Selon le gouvernement, Gastao Salsinha, lors de son interrogatoire par des militaires, s’est excusé auprès du peuple est-timorais « pour les souffrances liées à la crise et pour tous ceux qui continuent de vivre dans des camps de réfugiés ». Par crainte d’un regain des violences, plusieurs dizaines de milliers d’Est-Timorais vivent encore dans des abris provisoires. Le militaire rebelle s’est dit prêt à faire face à la justice.

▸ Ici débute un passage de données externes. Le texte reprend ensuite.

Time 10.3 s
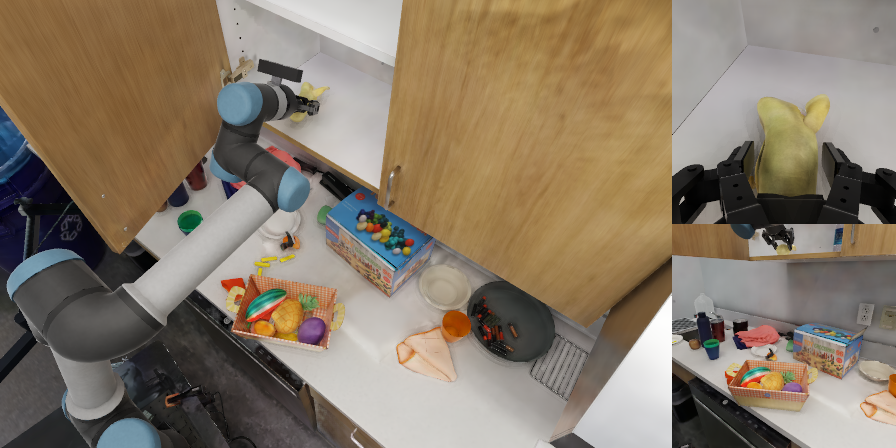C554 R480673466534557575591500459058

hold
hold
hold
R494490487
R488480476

Pour le P. Cyrus Banque, président de la Commission ‘Justice et Paix’ du diocèse catholique de Dili, la reddition des ex-soldats est une nouvelle très importante pour l’avenir du pays, car le gouvernement peut mettre un terme aux opérations militaires lancées pour les retrouver et, ainsi, la population pourra retrouver une vie normale. « C’est un moment crucial pour la paix. Désormais, la situation va se normaliser et les réfugiés n’auront plus à avoir peur de rentrer chez eux. »

Notes

(1) Voir EDA 459. (2) Ancienne colonie portugaise, territoire occupé par l’Indonésie de 1975 à 1999, le Timor-Oriental a connu un parcours chaotique depuis son indépendance, officiellement acquise en 2002. Dans le cadre d’une mission internationale (UNMIT - UN Integrated Mission in Timor-Leste), des troupes étrangères, australiennes notamment, contribuent toujours au maintien de la sécurité dans le pays. Peuplé d’un peu plus d’un million d’habitants, le Timor-Oriental est catholique à 98 %.